On the outlook, the market’s attention turns to any commentary on new awards, option exercises, or extensions for similar high-spec assets in the fleet. Signals of continuity or incremental work at firm dayrates would help validate not only the current-quarter EBIT estimate but also the trajectory of per-share earnings for the remainder of the year. Conversely, absent such signals, the stock may trade more closely to reported margins and near-term cost performance rather than medium-term visibility.

Key Stock Price Drivers This Quarter

Three elements are likely to steer the share reaction around the print. First is the profitability inflection: transitioning from last quarter’s net loss of 11.00 million and EPS of -$0.17 to a positive EPS of $0.005. That requires execution discipline—high technical uptime, tight control of operating costs, and minimal nonproductive time. Second is the degree of EBIT leverage: an estimate of 22.33 million implies a substantial year-over-year step-up; validating that with clean operating metrics would support a narrative that cost structure and fleet mix are working in favor of sustained margin recovery. Third is visibility from contracts: announcements or commentary around extensions, options, or new awards—like the recent 114.00 million option extension—can recalibrate expectations for the next several quarters.

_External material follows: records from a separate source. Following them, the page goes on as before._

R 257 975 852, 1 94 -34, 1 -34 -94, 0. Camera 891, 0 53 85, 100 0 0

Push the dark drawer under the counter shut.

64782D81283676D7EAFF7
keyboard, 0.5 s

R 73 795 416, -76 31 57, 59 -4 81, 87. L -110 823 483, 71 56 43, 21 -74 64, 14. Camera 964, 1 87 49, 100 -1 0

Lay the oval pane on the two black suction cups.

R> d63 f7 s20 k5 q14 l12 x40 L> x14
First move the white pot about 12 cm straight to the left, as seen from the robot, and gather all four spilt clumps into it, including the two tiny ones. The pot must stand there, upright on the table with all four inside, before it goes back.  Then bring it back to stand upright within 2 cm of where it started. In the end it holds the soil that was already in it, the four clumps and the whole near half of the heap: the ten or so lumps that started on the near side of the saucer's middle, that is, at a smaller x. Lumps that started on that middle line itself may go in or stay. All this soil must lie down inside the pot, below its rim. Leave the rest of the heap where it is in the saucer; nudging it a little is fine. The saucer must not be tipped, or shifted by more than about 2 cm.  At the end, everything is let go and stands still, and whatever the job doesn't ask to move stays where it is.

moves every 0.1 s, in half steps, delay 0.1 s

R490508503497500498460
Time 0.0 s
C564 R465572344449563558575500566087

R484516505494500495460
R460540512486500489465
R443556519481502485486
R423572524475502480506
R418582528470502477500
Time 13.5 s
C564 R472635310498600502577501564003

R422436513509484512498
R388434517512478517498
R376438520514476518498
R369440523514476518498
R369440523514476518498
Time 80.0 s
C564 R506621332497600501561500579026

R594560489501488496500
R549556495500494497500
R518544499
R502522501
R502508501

Investors will also parse revenue mix and margin quality. If lower-margin reimbursables and lease revenues represent a smaller share of the mix this quarter compared with the last, it could bolster gross margin even as total revenue ticks down sequentially from 363.00 million to an estimated 335.36 million. Conversely, any unplanned downtime or additional maintenance expenditures could pressure both gross and net margins, postponing the EPS inflection indicated by forecasts. In short, the stock’s response is likely to mirror management’s commentary on operational execution, cost containment, and the cadence of contracted days across the fleet.

Analyst Opinions

Within the January 1, 2026 to February 18, 2026 window, available market commentary and concrete contract updates skew bullish, with no identified bearish previews of this quarter’s results; the balance of views is therefore predominantly positive. The extension option exercised by Equinor Brasil Energia on the West Saturn, adding 114.00 million of backlog through October 2027, has been cited by market watchers as supportive for forward revenue visibility and operating momentum. This tangible development aligns with the company’s current-quarter framework—revenue estimated at 335.36 million (+12.95% year-over-year), EBIT at 22.33 million (+569.81% year-over-year), and a return to a small positive EPS at $0.005—forming the basis for a constructive near-term earnings trajectory.

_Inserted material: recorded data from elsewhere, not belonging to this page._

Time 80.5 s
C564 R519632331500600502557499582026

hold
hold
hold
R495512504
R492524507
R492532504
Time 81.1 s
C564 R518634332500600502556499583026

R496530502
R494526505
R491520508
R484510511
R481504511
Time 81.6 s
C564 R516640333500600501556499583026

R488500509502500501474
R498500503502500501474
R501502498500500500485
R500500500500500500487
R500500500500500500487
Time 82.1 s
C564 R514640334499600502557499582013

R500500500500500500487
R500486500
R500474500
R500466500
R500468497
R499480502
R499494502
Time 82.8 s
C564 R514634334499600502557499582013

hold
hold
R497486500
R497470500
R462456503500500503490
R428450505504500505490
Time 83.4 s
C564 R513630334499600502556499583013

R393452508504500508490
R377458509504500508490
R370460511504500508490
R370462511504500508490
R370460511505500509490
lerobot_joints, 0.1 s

Bullish commentators emphasize that last quarter’s 31.82% gross margin and the 73.81% quarter-on-quarter improvement in net profit provide a platform for further margin normalization. They also argue that the projected EPS inflection reflects cleaner execution and a healthier revenue mix rather than transitory items. In their view, the key to sustaining this trend is straightforward: deliver contracted days with high uptime, maintain cost control, and continue to convert backlog into revenue without gaps. If the company meets or beats the indicated revenue and EBIT estimates while signaling continued contract continuity, the bullish stance is likely to remain the majority view in the immediate aftermath of the release.

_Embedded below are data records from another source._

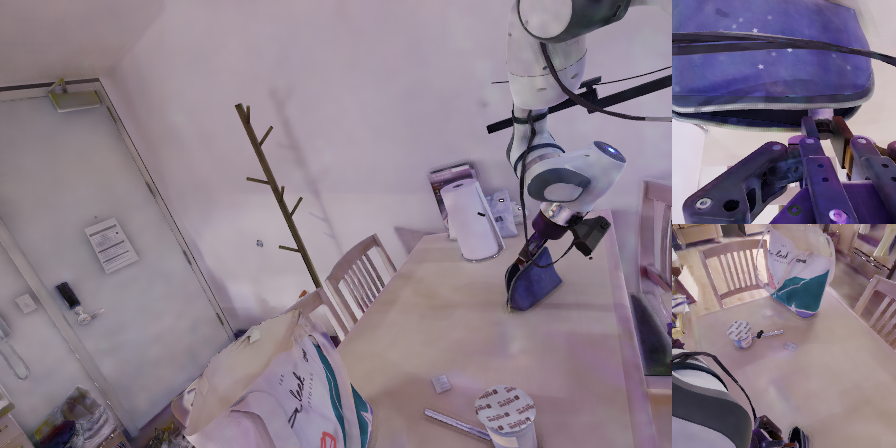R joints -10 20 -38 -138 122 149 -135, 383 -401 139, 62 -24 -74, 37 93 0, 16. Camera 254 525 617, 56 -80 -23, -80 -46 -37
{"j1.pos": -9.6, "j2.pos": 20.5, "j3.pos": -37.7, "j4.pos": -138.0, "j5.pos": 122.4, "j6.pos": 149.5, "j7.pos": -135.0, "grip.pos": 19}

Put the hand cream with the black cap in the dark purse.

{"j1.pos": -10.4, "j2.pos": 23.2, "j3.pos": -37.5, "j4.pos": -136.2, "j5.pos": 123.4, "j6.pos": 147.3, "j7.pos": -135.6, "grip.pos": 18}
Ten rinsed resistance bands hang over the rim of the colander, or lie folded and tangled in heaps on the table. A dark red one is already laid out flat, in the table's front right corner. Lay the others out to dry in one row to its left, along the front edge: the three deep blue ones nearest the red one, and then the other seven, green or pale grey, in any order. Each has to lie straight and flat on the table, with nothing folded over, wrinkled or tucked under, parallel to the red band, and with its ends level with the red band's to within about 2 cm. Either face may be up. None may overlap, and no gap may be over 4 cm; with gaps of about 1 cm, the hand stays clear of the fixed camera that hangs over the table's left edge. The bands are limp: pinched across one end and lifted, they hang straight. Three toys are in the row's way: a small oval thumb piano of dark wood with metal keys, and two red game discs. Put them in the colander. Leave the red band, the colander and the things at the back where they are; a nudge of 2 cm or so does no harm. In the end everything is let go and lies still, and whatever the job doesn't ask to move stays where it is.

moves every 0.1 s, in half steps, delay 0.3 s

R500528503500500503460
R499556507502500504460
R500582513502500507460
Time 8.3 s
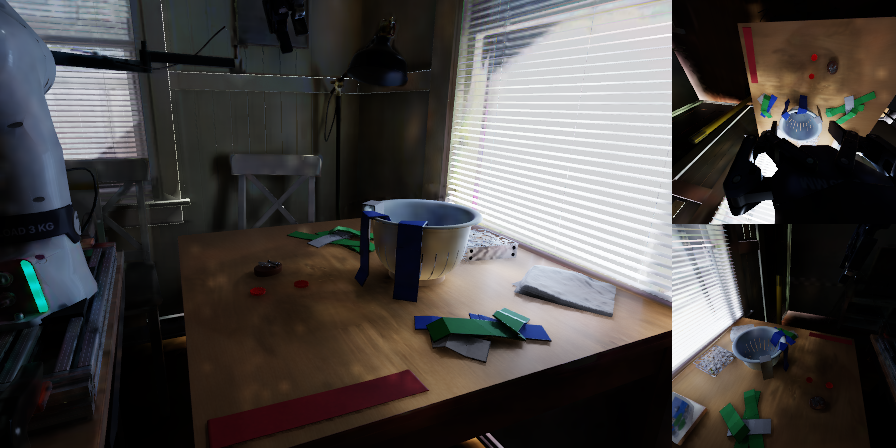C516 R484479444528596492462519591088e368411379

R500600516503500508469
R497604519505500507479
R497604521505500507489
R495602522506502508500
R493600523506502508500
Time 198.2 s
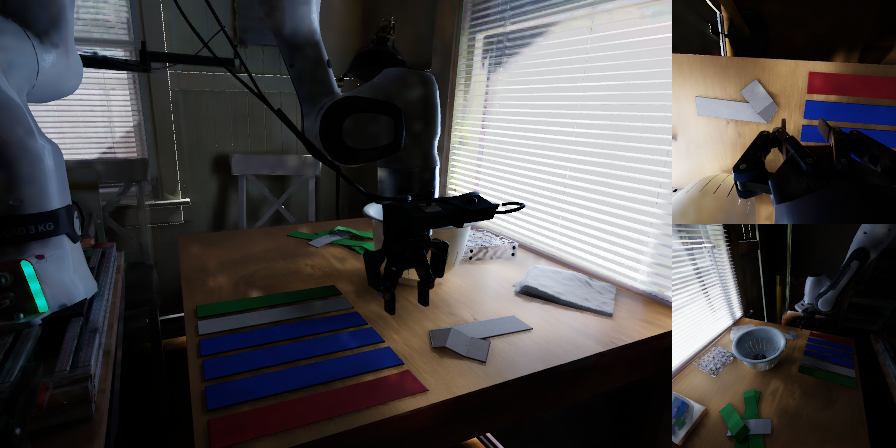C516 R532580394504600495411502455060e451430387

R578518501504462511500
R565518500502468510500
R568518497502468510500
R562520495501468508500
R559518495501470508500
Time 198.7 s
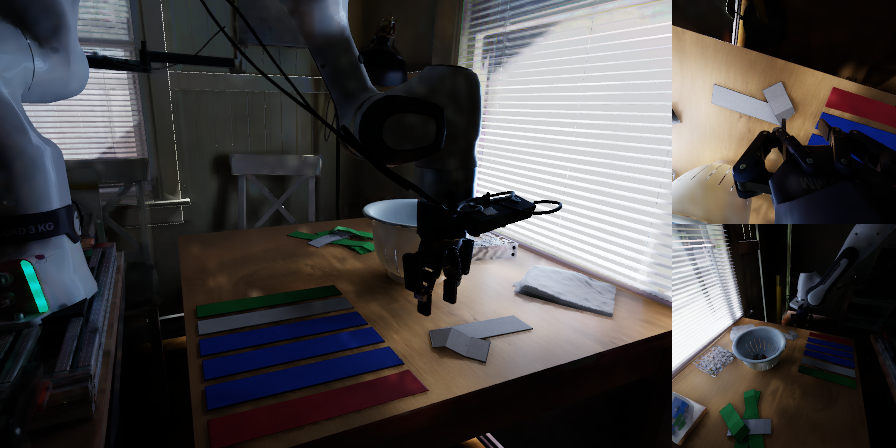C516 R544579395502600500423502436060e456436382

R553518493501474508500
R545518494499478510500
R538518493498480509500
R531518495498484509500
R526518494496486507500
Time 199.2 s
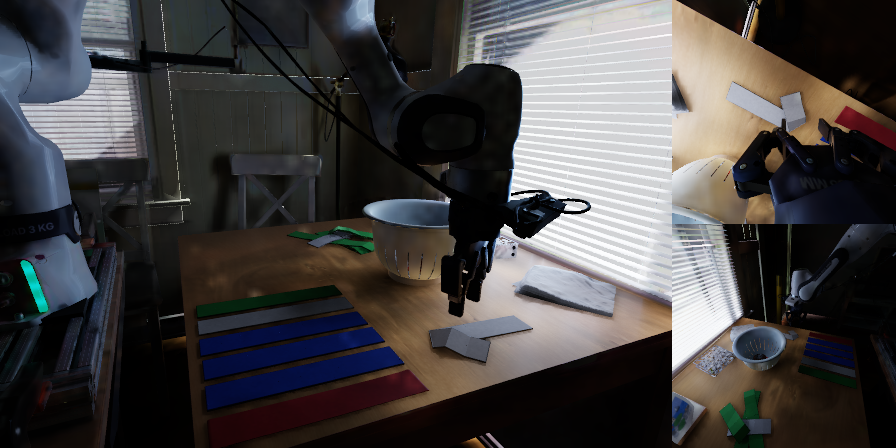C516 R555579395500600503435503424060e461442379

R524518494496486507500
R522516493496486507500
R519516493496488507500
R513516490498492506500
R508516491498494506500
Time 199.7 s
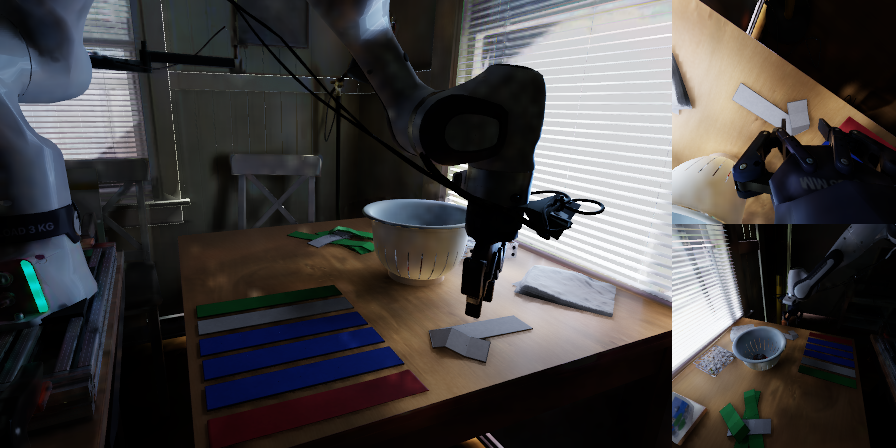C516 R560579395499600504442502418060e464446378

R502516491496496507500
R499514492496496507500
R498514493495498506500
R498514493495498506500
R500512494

Disclaimer: Investing carries risk. This is not financial advice. The above content should not be regarded as an offer, recommendation, or solicitation on acquiring or disposing of any financial products, any associated discussions, comments, or posts by author or other users should not be considered as such either. It is solely for general information purpose only, which does not consider your own investment objectives, financial situations or needs. TTM assumes no responsibility or warranty for the accuracy and completeness of the information, investors should do their own research and may seek professional advice before investing.